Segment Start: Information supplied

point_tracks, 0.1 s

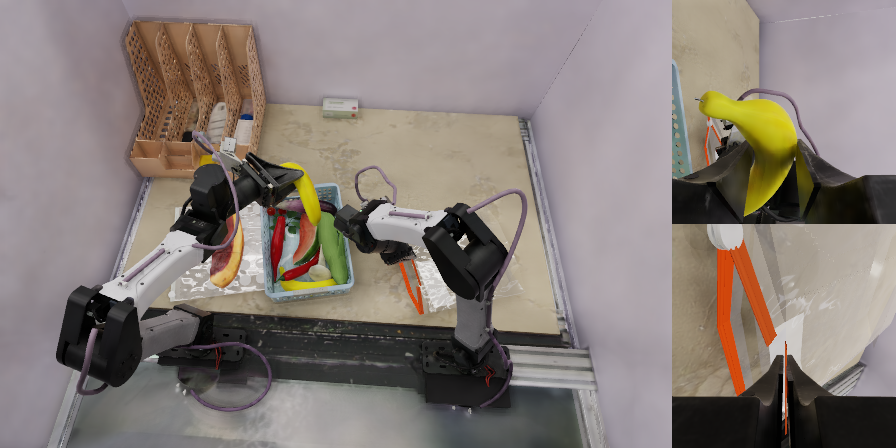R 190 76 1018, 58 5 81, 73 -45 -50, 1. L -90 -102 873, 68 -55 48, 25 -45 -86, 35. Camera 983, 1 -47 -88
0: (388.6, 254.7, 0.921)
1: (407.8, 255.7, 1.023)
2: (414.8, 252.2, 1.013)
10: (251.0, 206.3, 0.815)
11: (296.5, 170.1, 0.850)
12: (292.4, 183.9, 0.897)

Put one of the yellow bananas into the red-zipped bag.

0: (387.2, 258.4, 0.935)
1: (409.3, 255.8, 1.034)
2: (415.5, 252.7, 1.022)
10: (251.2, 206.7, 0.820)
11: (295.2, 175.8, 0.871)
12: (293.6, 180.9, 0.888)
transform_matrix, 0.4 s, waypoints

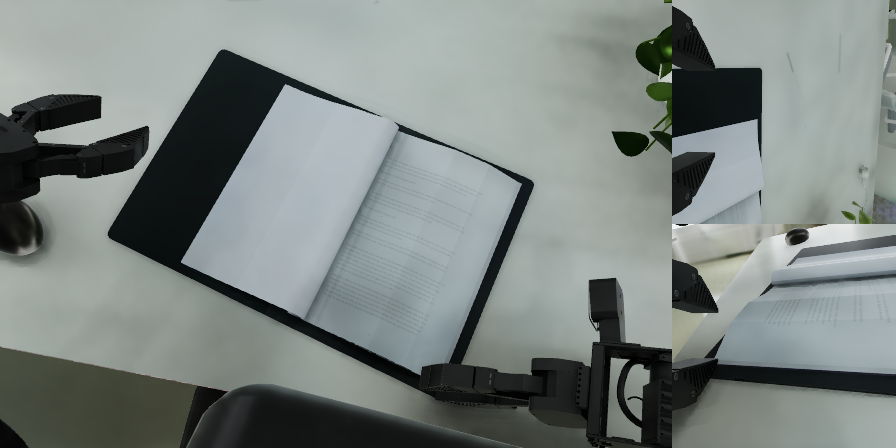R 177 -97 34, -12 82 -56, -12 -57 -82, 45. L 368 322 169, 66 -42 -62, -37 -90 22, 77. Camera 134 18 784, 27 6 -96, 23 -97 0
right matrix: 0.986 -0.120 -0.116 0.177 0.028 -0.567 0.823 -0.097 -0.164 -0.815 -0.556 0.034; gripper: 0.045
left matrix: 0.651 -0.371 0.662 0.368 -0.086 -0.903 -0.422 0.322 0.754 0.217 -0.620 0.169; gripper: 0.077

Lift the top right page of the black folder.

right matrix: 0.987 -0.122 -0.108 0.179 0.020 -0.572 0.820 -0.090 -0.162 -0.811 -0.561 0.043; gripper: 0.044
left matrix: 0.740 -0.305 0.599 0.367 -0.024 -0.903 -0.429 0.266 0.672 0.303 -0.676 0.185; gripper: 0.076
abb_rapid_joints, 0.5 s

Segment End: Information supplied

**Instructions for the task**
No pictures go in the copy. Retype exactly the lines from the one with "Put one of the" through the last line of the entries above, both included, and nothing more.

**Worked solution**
Put one of the yellow bananas into the red-zipped bag.

0: (387.2, 258.4, 0.935)
1: (409.3, 255.8, 1.034)
2: (415.5, 252.7, 1.022)
10: (251.2, 206.7, 0.820)
11: (295.2, 175.8, 0.871)
12: (293.6, 180.9, 0.888)
transform_matrix, 0.4 s, waypoints

R 177 -97 34, -12 82 -56, -12 -57 -82, 45. L 368 322 169, 66 -42 -62, -37 -90 22, 77. Camera 134 18 784, 27 6 -96, 23 -97 0
right matrix: 0.986 -0.120 -0.116 0.177 0.028 -0.567 0.823 -0.097 -0.164 -0.815 -0.556 0.034; gripper: 0.045
left matrix: 0.651 -0.371 0.662 0.368 -0.086 -0.903 -0.422 0.322 0.754 0.217 -0.620 0.169; gripper: 0.077

Lift the top right page of the black folder.

right matrix: 0.987 -0.122 -0.108 0.179 0.020 -0.572 0.820 -0.090 -0.162 -0.811 -0.561 0.043; gripper: 0.044
left matrix: 0.740 -0.305 0.599 0.367 -0.024 -0.903 -0.429 0.266 0.672 0.303 -0.676 0.185; gripper: 0.076
abb_rapid_joints, 0.5 s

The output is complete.